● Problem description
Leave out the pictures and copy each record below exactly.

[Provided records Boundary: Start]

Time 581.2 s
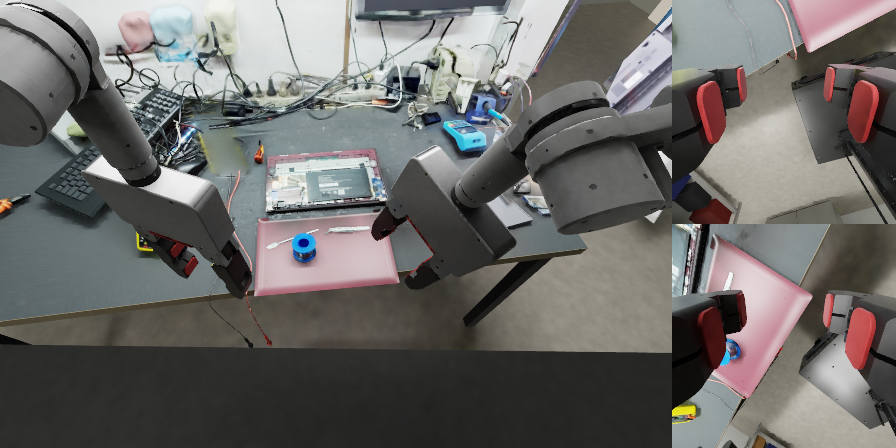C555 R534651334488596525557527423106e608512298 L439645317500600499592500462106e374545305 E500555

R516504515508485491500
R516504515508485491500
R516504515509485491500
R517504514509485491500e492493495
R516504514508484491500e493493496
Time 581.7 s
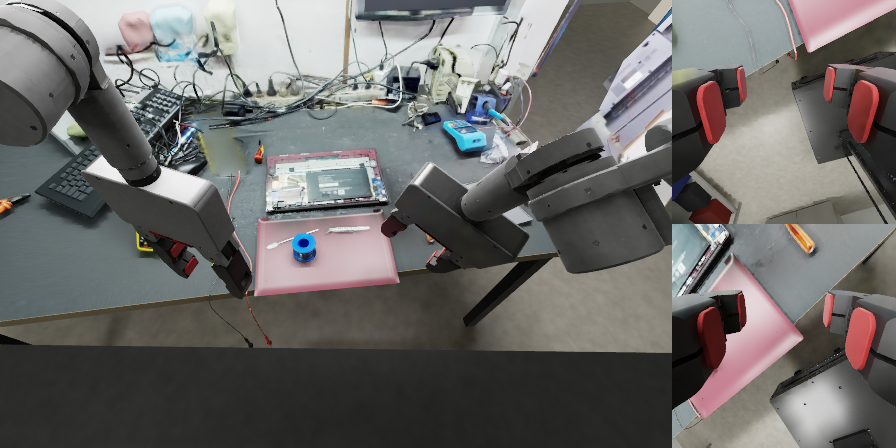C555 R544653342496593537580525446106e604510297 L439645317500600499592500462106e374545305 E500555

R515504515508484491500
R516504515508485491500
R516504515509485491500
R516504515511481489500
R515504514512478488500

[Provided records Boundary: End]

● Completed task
Time 581.2 s
C555 R534651334488596525557527423106e608512298 L439645317500600499592500462106e374545305 E500555

R516504515508485491500
R516504515508485491500
R516504515509485491500
R517504514509485491500e492493495
R516504514508484491500e493493496
Time 581.7 s
C555 R544653342496593537580525446106e604510297 L439645317500600499592500462106e374545305 E500555

R515504515508484491500
R516504515508485491500
R516504515509485491500
R516504515511481489500
R515504514512478488500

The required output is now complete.